You didn't tell it to search the web, or which pages to read, or what to compare. It figured that out. That's the difference. An agent has autonomy. It makes decisions about what to do next based on what it's learned so far.

This is genuinely useful for open-ended work. Research, investigation, complex debugging, anything where you can't map out the steps ahead of time because you don't know what you'll find.

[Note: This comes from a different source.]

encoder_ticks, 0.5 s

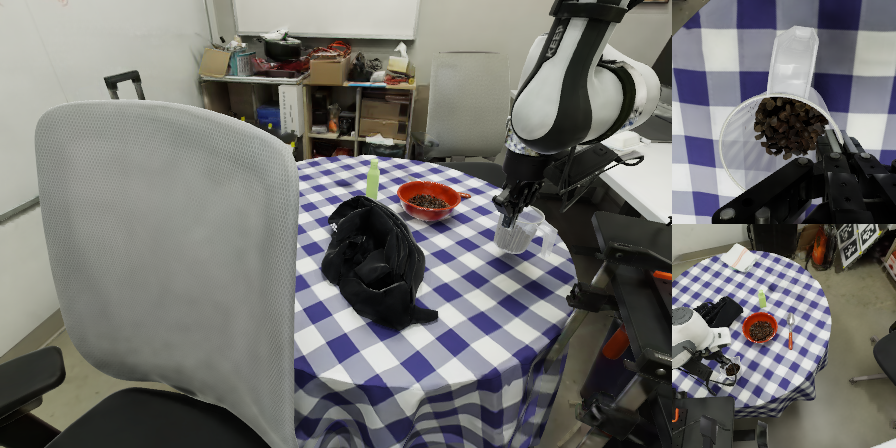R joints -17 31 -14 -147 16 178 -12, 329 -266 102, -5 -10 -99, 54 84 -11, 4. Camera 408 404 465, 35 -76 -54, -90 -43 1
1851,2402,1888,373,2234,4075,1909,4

But it's also slow (30+ seconds for a multi-step task), expensive (dollars, not cents), and hard to debug. When an agent goes off track, tracing what went wrong through a 15-step reasoning chain is not fun.

The simple test

When you're building something, ask yourself:

Do I know the steps? If yes, write regular code. No LLM needed.

Do I know the steps, but one of them needs to understand language? Plug in an LLM call for that one step. Keep everything else as normal code.

Do I not know the steps because the task is genuinely open-ended? Now you might need an agent.

That's it. Most things fall into the first two buckets. Agents are for the rare cases where you truly can't predict what needs to happen next.

Automation vs LLM vs AI Agents

How they work together

The best systems use all three. Here's a real pattern:

A cron job runs every hour and pulls new support tickets (regular automation). Each ticket gets categorized by an LLM (LLM automation). Most tickets get routed automatically. But when the LLM flags something as "potential security issue," an agent spins up to investigate: it checks the user's recent activity, reviews related tickets, searches the codebase for the mentioned endpoint, and writes up a brief for the security team (AI agent).

The cron job is free and instant. The LLM call costs a fraction of a cent and takes a second. The agent costs a dollar and takes a minute. Each one does what it's good at, and nothing more.

Don't use an agent to move CSV files. Don't use a script to understand customer emails. Match the tool to the problem, and you'll build something that actually works.